I oppose the violence that Hamas has inflicted and have no alibi to offer. When I say that, I am making clear a moral and political position. I do not equivocate when I reflect on what that condemnation presupposes and implies. Anyone who joins me in this condemnation might want to ask whether moral condemnation should be based on some understanding of what is being opposed. One might say, no, I don’t need to know anything about Palestine or Hamas to know that what they have done is wrong, and to condemn it. And if one stops there, relying on contemporary media representations, without ever asking whether they are actually right and useful, whether they let the histories be told, then one accepts a certain ignorance and trusts in the framework presented. After all, we are all busy, and we cannot all be historians or sociologists. That is a possible way to think and live, and well-intentioned people do live that way. But at what cost?
What if our morality and our politics did not end with the act of condemnation? What if we insisted on asking what form of life would release the region from violence such as this?

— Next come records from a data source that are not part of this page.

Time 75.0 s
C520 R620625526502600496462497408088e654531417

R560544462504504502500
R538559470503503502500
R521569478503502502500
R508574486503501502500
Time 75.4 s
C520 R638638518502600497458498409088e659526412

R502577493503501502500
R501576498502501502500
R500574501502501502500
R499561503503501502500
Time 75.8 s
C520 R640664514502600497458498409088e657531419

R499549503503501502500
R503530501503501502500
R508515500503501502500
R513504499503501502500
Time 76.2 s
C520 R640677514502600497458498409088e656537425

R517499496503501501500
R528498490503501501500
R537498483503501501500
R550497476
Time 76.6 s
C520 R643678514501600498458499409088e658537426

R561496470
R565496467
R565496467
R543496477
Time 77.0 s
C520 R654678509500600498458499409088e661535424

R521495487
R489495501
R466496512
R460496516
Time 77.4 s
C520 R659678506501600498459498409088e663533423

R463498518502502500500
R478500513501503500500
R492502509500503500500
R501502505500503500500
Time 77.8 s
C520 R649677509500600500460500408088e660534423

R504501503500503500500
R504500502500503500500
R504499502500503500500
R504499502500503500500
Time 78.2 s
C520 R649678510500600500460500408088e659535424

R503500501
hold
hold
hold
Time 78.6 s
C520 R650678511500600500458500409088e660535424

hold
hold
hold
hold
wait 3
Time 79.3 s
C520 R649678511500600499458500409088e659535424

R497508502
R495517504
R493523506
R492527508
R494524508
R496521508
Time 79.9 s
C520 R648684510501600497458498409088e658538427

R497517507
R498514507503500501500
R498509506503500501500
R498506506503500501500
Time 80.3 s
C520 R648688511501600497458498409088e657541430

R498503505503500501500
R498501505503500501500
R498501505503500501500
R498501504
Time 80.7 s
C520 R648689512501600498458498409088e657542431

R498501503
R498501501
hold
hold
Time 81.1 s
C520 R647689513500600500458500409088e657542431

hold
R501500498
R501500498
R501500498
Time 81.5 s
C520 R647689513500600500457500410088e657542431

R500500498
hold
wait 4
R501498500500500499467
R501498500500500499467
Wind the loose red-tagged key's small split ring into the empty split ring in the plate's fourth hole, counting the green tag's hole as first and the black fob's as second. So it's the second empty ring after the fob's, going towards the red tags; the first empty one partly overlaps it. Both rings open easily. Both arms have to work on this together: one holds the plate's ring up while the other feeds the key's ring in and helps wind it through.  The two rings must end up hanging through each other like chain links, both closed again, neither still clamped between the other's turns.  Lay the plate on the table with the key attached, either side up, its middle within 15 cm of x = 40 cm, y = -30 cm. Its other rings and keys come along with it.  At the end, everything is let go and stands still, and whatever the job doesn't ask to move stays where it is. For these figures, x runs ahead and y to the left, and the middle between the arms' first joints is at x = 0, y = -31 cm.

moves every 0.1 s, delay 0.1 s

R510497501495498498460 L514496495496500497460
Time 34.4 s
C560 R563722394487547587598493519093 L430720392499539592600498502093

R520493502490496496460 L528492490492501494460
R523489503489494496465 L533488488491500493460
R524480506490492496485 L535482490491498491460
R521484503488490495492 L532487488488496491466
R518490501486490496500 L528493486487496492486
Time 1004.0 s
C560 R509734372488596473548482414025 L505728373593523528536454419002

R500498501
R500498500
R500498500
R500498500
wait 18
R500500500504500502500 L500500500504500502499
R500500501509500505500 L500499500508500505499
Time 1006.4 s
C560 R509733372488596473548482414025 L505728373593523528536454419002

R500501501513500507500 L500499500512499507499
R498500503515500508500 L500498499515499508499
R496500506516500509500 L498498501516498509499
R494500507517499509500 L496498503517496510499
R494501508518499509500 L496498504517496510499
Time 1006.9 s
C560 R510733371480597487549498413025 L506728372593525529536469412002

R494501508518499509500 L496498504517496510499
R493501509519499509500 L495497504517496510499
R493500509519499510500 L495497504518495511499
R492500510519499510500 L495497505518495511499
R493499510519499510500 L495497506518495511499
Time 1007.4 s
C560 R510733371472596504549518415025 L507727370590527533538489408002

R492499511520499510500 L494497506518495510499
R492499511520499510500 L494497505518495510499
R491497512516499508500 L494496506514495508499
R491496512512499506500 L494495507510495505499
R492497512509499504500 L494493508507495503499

What if, in addition to condemning wanton crimes, we wanted to create a future in which violence of this sort came to an end? That is a normative aspiration that goes beyond momentary condemnation. To achieve it, we have to know the history of the situation, the growth of Hamas as a militant group in the devastation of the post-Oslo moment for those in Gaza to whom promises of self-governance were never made good; the formation of other groups of Palestinians with other tactics and goals; and the history of the Palestinian people and their aspirations for freedom and the right of political self-determination, for release from colonial rule and pervasive military and carceral violence. Then we might be part of the struggle for a free Palestine in which Hamas would be dissolved, or superseded by groups with non-violent aspirations for cohabitation.